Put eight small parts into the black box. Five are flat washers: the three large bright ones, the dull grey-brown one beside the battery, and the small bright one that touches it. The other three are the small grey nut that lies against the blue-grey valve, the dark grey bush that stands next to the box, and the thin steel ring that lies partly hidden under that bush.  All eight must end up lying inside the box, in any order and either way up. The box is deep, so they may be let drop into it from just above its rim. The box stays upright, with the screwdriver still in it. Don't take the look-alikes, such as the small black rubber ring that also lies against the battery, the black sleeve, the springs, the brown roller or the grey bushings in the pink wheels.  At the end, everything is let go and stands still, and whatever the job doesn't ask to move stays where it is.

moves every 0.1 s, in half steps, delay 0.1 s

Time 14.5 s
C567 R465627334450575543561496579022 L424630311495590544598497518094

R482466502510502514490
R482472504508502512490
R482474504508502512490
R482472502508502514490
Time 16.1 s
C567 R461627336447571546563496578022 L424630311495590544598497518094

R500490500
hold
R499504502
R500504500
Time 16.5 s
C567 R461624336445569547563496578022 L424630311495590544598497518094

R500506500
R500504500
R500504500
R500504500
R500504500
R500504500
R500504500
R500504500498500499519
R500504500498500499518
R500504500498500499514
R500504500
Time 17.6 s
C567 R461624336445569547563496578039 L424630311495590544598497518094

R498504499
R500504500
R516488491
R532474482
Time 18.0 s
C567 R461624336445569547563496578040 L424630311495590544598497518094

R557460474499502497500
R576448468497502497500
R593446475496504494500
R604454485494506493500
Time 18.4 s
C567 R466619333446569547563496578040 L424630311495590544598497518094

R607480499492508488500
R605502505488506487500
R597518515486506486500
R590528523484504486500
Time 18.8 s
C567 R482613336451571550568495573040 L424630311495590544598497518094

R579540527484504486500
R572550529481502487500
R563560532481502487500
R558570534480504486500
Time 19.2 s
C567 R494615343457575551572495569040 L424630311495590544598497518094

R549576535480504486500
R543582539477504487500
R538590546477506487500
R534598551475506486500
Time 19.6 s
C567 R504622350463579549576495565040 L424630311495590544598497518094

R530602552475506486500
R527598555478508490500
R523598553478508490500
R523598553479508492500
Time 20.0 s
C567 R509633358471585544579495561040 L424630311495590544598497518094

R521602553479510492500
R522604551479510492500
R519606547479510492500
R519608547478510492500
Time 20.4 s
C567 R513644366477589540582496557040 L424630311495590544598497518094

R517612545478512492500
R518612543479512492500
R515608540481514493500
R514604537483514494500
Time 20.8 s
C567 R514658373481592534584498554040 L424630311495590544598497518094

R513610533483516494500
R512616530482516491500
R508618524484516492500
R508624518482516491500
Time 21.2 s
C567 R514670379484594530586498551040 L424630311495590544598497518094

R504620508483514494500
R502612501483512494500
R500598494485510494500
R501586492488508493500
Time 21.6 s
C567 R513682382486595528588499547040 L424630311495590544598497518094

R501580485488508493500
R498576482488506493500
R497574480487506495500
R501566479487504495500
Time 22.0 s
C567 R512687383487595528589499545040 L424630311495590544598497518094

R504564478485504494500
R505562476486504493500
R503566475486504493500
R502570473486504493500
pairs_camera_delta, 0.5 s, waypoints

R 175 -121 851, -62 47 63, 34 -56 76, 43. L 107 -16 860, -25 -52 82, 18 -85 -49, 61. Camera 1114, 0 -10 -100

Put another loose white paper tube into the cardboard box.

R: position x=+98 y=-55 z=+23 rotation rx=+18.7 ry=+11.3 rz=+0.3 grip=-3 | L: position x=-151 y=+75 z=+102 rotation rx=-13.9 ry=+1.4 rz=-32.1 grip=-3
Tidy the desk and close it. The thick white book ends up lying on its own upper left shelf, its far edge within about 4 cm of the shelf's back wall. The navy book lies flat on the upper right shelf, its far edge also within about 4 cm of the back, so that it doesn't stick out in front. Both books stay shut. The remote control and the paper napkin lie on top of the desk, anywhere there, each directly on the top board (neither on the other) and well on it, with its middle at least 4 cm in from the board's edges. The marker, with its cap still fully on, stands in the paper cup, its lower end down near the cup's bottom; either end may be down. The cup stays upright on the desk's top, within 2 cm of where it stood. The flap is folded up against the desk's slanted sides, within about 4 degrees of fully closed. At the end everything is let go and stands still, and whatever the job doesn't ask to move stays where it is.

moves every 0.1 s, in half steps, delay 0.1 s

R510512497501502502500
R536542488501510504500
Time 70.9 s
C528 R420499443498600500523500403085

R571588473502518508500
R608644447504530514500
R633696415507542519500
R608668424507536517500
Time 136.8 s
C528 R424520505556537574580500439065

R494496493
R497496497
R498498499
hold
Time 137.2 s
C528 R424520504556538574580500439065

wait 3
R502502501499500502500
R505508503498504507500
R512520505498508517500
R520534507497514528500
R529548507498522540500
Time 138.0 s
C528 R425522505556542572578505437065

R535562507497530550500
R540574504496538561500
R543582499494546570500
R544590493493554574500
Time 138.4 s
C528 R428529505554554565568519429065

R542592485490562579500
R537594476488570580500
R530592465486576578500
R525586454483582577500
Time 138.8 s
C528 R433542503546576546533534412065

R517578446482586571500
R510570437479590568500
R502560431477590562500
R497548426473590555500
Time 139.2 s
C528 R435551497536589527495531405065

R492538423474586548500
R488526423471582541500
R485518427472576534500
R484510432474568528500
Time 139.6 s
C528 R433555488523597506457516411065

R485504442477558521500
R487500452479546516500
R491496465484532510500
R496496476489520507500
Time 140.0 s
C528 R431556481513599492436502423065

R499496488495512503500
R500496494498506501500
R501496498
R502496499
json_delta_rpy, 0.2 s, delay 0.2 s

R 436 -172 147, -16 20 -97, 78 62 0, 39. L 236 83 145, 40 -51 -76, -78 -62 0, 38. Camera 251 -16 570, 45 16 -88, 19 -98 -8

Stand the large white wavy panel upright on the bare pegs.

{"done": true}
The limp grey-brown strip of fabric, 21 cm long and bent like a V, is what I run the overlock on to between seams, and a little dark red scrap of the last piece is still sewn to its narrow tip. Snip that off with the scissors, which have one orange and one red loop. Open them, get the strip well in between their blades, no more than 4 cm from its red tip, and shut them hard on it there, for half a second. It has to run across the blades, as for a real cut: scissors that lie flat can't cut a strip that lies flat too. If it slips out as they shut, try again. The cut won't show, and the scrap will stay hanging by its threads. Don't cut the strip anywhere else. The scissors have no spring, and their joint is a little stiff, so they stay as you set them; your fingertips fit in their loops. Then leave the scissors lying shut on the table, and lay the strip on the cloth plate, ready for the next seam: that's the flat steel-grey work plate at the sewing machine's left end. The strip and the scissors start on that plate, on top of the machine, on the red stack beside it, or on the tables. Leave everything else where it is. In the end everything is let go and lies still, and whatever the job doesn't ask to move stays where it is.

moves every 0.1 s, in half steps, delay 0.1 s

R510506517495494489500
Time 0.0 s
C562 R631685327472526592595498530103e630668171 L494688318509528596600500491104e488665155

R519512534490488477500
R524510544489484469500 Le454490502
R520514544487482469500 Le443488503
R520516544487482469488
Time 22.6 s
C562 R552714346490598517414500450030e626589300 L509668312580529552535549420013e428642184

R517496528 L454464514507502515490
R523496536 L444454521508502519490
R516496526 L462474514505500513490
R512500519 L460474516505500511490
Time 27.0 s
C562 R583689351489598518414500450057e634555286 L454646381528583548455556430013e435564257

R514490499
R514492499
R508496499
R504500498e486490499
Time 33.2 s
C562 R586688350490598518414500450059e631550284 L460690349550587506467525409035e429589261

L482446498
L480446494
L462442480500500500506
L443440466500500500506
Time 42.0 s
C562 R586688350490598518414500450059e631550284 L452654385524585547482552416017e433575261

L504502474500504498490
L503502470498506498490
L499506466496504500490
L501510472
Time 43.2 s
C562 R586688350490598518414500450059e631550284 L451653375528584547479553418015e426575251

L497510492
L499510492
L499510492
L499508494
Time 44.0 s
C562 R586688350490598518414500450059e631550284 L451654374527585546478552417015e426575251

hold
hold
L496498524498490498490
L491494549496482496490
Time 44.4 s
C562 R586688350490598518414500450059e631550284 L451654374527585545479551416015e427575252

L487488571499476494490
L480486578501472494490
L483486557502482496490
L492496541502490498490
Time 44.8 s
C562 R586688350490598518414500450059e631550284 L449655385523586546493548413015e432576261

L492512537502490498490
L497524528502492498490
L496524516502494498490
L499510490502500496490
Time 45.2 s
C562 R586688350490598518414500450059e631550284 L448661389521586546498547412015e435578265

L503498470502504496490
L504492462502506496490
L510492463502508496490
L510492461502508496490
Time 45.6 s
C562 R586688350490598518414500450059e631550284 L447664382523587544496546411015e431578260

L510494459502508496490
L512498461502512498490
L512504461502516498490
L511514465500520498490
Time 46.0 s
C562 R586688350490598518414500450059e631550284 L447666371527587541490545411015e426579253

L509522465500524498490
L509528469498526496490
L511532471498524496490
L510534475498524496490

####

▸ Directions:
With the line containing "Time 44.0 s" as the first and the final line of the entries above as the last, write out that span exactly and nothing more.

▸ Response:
Time 44.0 s
C562 R586688350490598518414500450059e631550284 L451654374527585546478552417015e426575251

hold
hold
L496498524498490498490
L491494549496482496490
Time 44.4 s
C562 R586688350490598518414500450059e631550284 L451654374527585545479551416015e427575252

L487488571499476494490
L480486578501472494490
L483486557502482496490
L492496541502490498490
Time 44.8 s
C562 R586688350490598518414500450059e631550284 L449655385523586546493548413015e432576261

L492512537502490498490
L497524528502492498490
L496524516502494498490
L499510490502500496490
Time 45.2 s
C562 R586688350490598518414500450059e631550284 L448661389521586546498547412015e435578265

L503498470502504496490
L504492462502506496490
L510492463502508496490
L510492461502508496490
Time 45.6 s
C562 R586688350490598518414500450059e631550284 L447664382523587544496546411015e431578260

L510494459502508496490
L512498461502512498490
L512504461502516498490
L511514465500520498490
Time 46.0 s
C562 R586688350490598518414500450059e631550284 L447666371527587541490545411015e426579253

L509522465500524498490
L509528469498526496490
L511532471498524496490
L510534475498524496490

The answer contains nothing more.